Iterative Pruning

Iterative Pruning is a technique used in machine learning to reduce the size and complexity of neural networks. It works by starting with a fully-trained model and then successively removing parts of the network that are not contributing to the accuracy of the final output. This process can reduce the amount of compute resources needed for inference, and result in better performance on unseen data. Additionally, iterative pruning encourages exploration and discovery of more efficient neural architectures by forcing researchers to identify what elements are necessary for a high-performing model. Ultimately, this technique leads to models that are faster and more accurate than those trained without pruning. Iterative pruning is an invaluable tool for machine learning practitioners seeking to create powerful neural networks with limited computing resources.

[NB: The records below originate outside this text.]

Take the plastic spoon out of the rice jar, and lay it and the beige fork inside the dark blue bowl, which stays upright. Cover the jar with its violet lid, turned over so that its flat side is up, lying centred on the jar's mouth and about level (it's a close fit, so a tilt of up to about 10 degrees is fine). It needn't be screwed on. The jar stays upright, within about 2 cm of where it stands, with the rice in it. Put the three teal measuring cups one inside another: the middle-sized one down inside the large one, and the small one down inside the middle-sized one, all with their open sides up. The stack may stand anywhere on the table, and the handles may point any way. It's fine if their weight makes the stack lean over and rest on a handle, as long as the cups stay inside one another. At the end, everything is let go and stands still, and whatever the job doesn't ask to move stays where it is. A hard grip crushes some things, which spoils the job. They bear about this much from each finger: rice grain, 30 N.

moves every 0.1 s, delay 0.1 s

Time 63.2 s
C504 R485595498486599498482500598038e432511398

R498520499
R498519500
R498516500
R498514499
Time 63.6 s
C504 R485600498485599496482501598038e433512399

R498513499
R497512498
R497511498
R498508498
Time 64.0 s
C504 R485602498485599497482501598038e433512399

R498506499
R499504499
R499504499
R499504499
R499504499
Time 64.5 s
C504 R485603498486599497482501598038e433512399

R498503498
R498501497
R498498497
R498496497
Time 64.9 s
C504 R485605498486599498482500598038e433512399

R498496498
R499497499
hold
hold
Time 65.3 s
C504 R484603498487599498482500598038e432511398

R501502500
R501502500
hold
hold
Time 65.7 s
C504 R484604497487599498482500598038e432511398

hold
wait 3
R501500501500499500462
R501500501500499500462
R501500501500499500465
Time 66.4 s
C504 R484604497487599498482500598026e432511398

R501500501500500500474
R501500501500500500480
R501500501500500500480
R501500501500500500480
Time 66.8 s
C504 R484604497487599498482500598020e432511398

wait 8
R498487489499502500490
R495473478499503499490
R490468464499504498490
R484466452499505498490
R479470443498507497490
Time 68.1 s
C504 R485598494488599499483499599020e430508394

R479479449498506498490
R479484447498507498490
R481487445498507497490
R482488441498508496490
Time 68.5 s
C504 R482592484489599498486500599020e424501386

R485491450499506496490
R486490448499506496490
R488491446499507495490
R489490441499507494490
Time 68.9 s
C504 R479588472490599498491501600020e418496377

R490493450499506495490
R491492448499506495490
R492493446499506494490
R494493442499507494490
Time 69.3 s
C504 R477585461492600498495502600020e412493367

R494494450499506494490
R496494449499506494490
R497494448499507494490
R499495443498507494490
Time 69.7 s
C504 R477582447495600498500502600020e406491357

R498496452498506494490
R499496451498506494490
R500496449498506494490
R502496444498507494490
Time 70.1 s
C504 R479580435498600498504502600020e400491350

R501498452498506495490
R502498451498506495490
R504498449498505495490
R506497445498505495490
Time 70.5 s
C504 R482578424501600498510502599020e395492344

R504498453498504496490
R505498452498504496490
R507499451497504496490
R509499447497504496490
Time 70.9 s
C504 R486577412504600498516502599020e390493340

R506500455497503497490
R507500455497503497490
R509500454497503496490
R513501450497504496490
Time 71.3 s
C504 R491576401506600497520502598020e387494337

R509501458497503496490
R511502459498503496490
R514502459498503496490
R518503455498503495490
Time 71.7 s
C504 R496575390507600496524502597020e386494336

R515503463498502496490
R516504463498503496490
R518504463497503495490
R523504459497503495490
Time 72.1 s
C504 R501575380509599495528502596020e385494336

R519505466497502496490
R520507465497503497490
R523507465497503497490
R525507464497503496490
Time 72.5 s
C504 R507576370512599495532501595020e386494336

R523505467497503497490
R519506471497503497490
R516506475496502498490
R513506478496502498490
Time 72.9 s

As language models scale in size, cost, and energy and become harder to setup and use, they also become out of reach of AI groups looking to train and deploy them. With the Cerebras CS-2 enabling unstructured sparse research and language model training at scale, we have taken our first steps towards exploring sparse models and the impact they could have on industry applications. We successfully trained unstructured sparse 1.3 billion parameter GPT-3 models on Cerebras CS-2 systems and demonstrated how these models achieve competitive results at a fraction of the inference FLOPs, with our 83.8% sparse model achieving a 3x reduction in FLOPs at matching performance on the Pile, setting the stage for future work in sparse training, pruning, and inference.